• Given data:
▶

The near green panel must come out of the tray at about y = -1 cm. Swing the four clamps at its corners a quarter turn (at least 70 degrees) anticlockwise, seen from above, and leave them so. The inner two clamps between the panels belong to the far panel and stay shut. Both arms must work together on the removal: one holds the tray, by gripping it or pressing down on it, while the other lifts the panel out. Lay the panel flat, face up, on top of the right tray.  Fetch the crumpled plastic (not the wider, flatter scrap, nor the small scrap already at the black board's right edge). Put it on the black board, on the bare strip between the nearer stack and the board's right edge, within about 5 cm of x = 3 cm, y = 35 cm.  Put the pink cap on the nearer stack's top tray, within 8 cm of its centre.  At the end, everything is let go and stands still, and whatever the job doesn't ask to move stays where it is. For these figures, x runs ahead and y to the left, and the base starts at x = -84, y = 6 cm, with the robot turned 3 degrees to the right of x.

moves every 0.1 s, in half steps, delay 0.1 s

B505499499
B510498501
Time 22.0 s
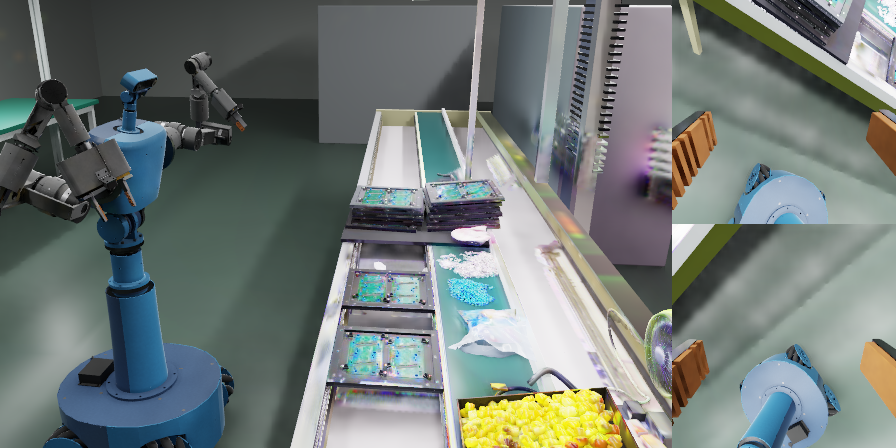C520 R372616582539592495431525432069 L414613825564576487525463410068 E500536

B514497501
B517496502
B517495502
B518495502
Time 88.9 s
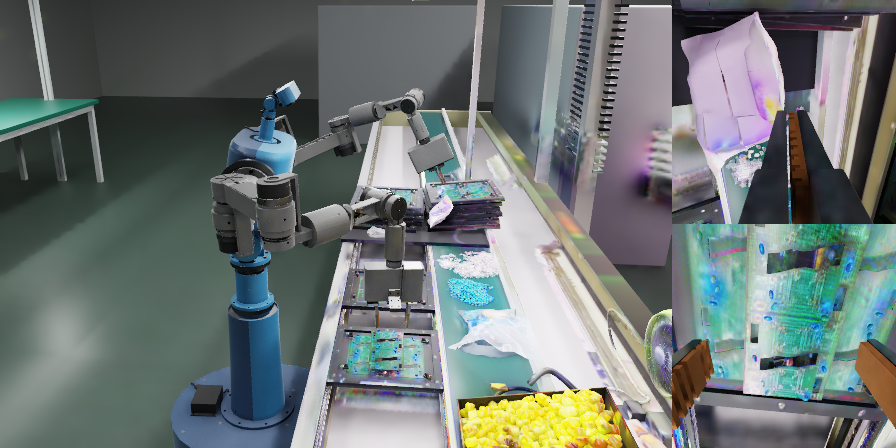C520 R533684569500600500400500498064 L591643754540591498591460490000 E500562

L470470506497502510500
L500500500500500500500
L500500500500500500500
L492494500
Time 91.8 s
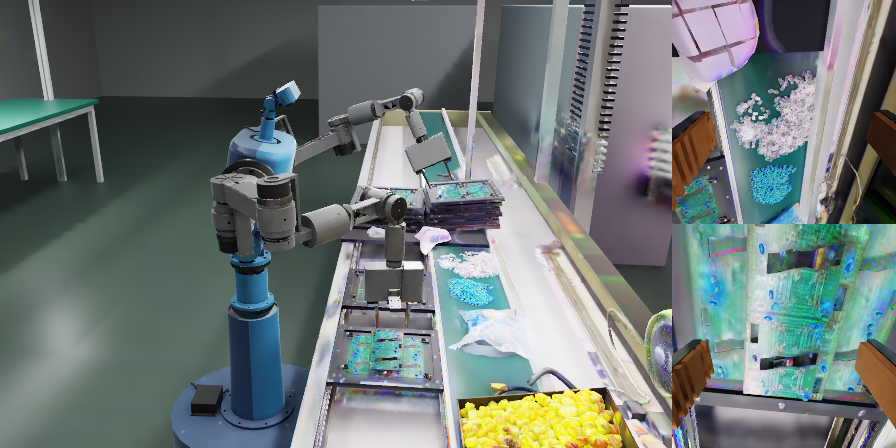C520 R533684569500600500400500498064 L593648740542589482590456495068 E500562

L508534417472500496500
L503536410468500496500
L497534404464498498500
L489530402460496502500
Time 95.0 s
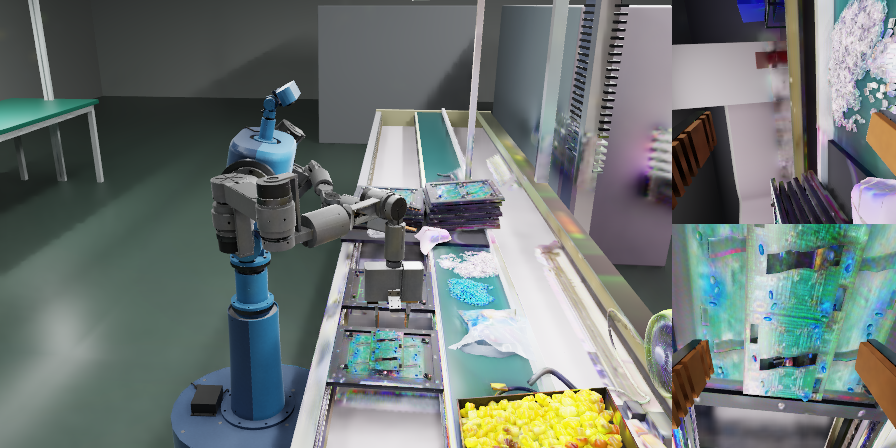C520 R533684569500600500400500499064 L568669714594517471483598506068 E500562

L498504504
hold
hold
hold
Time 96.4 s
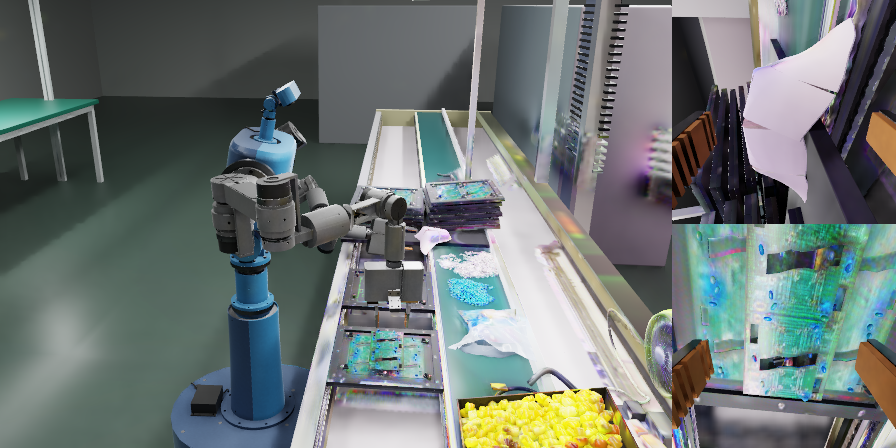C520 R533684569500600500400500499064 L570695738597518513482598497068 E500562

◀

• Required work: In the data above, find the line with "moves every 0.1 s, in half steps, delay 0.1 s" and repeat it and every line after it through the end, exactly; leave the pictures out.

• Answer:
moves every 0.1 s, in half steps, delay 0.1 s

B505499499
B510498501
Time 22.0 s
C520 R372616582539592495431525432069 L414613825564576487525463410068 E500536

B514497501
B517496502
B517495502
B518495502
Time 88.9 s
C520 R533684569500600500400500498064 L591643754540591498591460490000 E500562

L470470506497502510500
L500500500500500500500
L500500500500500500500
L492494500
Time 91.8 s
C520 R533684569500600500400500498064 L593648740542589482590456495068 E500562

L508534417472500496500
L503536410468500496500
L497534404464498498500
L489530402460496502500
Time 95.0 s
C520 R533684569500600500400500499064 L568669714594517471483598506068 E500562

L498504504
hold
hold
hold
Time 96.4 s
C520 R533684569500600500400500499064 L570695738597518513482598497068 E500562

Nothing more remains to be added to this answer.